Like Disney Hall in Los Angeles, the Fischer Center at Bard is the work of architect Frank Gehry and his sound magician Toyota. The concept is to surround the audience with sound instead of assaulting it from the pit and stage. The adjustment from one concept to the other may have caused a feeling of being drowned in sound as the opera began. But Botstein and his artists came to a much better balance as the work proceeded, and particularly in Act III, whose music Strauss considered among his very best, the Bard performance was gorgeous.

Roger Honeywell, a young heldentenor who sang Midas with the perfect ping and a large, dynamic tone, seems poised to fill the current gap in this voice category. He has trained as an actor, and brings both glamour and an appropriately piercing voice to the role. Among the four queens who trail Jupiter on stage, teasing him and driving his Fricka-like wife mad, the mezzo Rebecca Ringle was riveting. All four queens, frolicking throughout, delight in their quartets. The cast and chorus deserve call outs.

There is some debate about Strauss’ musical and dramatic comment on Wagner. Botstein thought Strauss was making fun of his predecessor. There are clear and reverential references to Wagner motifs. Was Wagner any less concerned about human resolutions than Strauss? Debatable I would think. Both Wotan and Jupiter have problems with domineering wives. Both gods are lonely. Desire for gold and the problems that ensue inform both composers’ works. Die Liebe der Danae has a happier ending.

Amazing that Strauss still requires defense for his activities in Germany during the Second World War. His daughter-in-law was Jewish, his grandchildren Jews by birth. He and his wife Pauline drove to a concentration camp and tried to remove a relative. By the time Hitler rose to power Strauss was an old man, an artist tied to his beloved country, for whose mistakes he wept.

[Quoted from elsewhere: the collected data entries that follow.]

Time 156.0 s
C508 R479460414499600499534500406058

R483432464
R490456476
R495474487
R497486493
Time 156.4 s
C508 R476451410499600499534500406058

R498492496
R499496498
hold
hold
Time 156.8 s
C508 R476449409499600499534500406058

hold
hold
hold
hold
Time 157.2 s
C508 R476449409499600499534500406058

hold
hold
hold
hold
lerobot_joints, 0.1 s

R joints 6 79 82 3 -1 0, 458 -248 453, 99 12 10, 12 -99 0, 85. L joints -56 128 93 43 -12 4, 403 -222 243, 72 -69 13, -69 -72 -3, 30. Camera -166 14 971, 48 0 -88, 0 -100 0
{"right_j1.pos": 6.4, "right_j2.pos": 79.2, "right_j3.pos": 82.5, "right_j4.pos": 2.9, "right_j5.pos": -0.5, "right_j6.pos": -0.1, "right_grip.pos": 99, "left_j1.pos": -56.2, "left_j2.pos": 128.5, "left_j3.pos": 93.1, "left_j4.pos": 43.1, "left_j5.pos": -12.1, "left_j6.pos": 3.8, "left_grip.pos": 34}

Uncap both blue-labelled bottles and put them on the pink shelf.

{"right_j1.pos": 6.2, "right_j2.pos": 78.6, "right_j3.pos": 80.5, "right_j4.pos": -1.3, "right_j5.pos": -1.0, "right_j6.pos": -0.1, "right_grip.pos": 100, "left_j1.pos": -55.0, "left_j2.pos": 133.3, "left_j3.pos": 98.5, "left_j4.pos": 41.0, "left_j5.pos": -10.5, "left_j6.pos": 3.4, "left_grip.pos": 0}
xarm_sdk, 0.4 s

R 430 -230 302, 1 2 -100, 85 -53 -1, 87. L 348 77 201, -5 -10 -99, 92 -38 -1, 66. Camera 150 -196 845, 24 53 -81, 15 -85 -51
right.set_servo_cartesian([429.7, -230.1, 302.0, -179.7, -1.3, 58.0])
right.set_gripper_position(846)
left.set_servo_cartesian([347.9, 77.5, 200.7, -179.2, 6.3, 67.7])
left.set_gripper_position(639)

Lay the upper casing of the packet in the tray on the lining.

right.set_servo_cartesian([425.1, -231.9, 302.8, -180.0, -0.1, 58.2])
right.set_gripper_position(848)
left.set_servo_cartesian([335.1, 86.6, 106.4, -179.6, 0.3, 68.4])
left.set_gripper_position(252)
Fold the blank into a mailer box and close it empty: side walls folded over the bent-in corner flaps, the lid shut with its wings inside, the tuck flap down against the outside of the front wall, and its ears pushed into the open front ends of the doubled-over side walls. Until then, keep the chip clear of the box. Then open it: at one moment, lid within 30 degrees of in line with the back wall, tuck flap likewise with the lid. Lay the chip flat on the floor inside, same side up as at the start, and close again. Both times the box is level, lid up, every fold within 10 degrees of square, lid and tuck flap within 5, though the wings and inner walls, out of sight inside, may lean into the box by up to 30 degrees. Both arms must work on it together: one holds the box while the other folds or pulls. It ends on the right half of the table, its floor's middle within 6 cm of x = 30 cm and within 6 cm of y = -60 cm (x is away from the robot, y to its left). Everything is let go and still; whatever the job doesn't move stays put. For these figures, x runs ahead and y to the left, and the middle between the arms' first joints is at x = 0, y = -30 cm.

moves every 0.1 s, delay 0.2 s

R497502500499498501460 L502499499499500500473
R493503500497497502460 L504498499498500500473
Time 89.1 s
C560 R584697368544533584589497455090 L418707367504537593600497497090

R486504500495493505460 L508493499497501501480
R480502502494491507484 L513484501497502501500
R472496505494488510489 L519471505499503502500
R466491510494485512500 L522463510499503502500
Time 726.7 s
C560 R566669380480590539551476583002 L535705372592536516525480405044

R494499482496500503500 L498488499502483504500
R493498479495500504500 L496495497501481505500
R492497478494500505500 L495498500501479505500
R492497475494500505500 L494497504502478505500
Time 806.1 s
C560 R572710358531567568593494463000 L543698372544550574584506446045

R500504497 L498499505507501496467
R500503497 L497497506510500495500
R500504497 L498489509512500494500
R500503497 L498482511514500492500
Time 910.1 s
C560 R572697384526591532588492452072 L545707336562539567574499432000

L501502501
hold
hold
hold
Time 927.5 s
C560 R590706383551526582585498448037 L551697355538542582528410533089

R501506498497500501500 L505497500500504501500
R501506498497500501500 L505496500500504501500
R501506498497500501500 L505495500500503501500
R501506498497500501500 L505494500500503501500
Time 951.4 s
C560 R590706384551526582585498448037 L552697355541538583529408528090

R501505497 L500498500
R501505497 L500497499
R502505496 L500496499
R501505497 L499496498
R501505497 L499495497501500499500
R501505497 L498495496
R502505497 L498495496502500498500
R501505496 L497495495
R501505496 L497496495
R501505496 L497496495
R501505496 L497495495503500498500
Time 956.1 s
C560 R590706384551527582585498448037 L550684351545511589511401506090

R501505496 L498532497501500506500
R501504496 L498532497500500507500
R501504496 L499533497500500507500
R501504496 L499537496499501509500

After the final dress rehearsal of Danae at Salzburg in 1944, when all the theaters were closed down, Strauss bade farewell and said he would meet others in a better world. Jupiter, bemoaning of his loss of Danae at the end of this opera, sings wrenchingly of being old. “Old man? The End.” “The End” was not translated in the subtitles being displayed.

One recent production of Danae was conducted by Fabio Luisi in Dresden. Perhaps Luisi can push this opera into the repertory of the Metropolitan. Under his baton, and with talent like Megan Miller at hand, this Strauss opera deserves a higher place in the Strauss pantheon than it now holds. Botstein makes this case brilliantly.